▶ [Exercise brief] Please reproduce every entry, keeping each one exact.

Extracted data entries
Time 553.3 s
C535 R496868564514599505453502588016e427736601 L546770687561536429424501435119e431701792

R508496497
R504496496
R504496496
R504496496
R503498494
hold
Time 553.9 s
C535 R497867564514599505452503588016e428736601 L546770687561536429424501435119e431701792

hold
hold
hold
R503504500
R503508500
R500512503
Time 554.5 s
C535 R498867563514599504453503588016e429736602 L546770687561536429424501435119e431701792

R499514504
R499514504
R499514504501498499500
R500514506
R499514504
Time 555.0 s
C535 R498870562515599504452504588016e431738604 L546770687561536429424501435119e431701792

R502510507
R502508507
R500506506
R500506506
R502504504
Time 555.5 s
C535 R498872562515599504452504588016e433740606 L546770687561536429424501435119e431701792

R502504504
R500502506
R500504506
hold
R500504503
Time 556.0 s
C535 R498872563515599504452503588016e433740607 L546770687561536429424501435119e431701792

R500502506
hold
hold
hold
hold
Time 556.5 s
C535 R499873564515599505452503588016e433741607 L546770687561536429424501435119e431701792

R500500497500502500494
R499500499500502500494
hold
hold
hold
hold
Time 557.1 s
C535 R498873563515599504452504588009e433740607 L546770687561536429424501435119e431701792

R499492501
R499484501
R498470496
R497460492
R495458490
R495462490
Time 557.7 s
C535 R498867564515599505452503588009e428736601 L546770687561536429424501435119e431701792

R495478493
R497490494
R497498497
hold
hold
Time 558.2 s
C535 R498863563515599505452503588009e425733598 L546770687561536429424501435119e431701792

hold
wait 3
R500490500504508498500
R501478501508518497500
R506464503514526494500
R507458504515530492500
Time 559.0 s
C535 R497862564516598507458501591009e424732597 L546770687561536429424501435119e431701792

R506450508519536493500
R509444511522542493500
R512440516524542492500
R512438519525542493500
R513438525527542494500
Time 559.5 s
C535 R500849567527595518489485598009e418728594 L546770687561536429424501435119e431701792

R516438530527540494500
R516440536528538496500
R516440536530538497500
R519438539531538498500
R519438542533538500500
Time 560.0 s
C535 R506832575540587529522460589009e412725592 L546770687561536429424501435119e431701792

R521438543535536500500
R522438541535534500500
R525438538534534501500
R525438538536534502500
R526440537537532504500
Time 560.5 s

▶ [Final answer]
Time 553.3 s
C535 R496868564514599505453502588016e427736601 L546770687561536429424501435119e431701792

R508496497
R504496496
R504496496
R504496496
R503498494
hold
Time 553.9 s
C535 R497867564514599505452503588016e428736601 L546770687561536429424501435119e431701792

hold
hold
hold
R503504500
R503508500
R500512503
Time 554.5 s
C535 R498867563514599504453503588016e429736602 L546770687561536429424501435119e431701792

R499514504
R499514504
R499514504501498499500
R500514506
R499514504
Time 555.0 s
C535 R498870562515599504452504588016e431738604 L546770687561536429424501435119e431701792

R502510507
R502508507
R500506506
R500506506
R502504504
Time 555.5 s
C535 R498872562515599504452504588016e433740606 L546770687561536429424501435119e431701792

R502504504
R500502506
R500504506
hold
R500504503
Time 556.0 s
C535 R498872563515599504452503588016e433740607 L546770687561536429424501435119e431701792

R500502506
hold
hold
hold
hold
Time 556.5 s
C535 R499873564515599505452503588016e433741607 L546770687561536429424501435119e431701792

R500500497500502500494
R499500499500502500494
hold
hold
hold
hold
Time 557.1 s
C535 R498873563515599504452504588009e433740607 L546770687561536429424501435119e431701792

R499492501
R499484501
R498470496
R497460492
R495458490
R495462490
Time 557.7 s
C535 R498867564515599505452503588009e428736601 L546770687561536429424501435119e431701792

R495478493
R497490494
R497498497
hold
hold
Time 558.2 s
C535 R498863563515599505452503588009e425733598 L546770687561536429424501435119e431701792

hold
wait 3
R500490500504508498500
R501478501508518497500
R506464503514526494500
R507458504515530492500
Time 559.0 s
C535 R497862564516598507458501591009e424732597 L546770687561536429424501435119e431701792

R506450508519536493500
R509444511522542493500
R512440516524542492500
R512438519525542493500
R513438525527542494500
Time 559.5 s
C535 R500849567527595518489485598009e418728594 L546770687561536429424501435119e431701792

R516438530527540494500
R516440536528538496500
R516440536530538497500
R519438539531538498500
R519438542533538500500
Time 560.0 s
C535 R506832575540587529522460589009e412725592 L546770687561536429424501435119e431701792

R521438543535536500500
R522438541535534500500
R525438538534534501500
R525438538536534502500
R526440537537532504500
Time 560.5 s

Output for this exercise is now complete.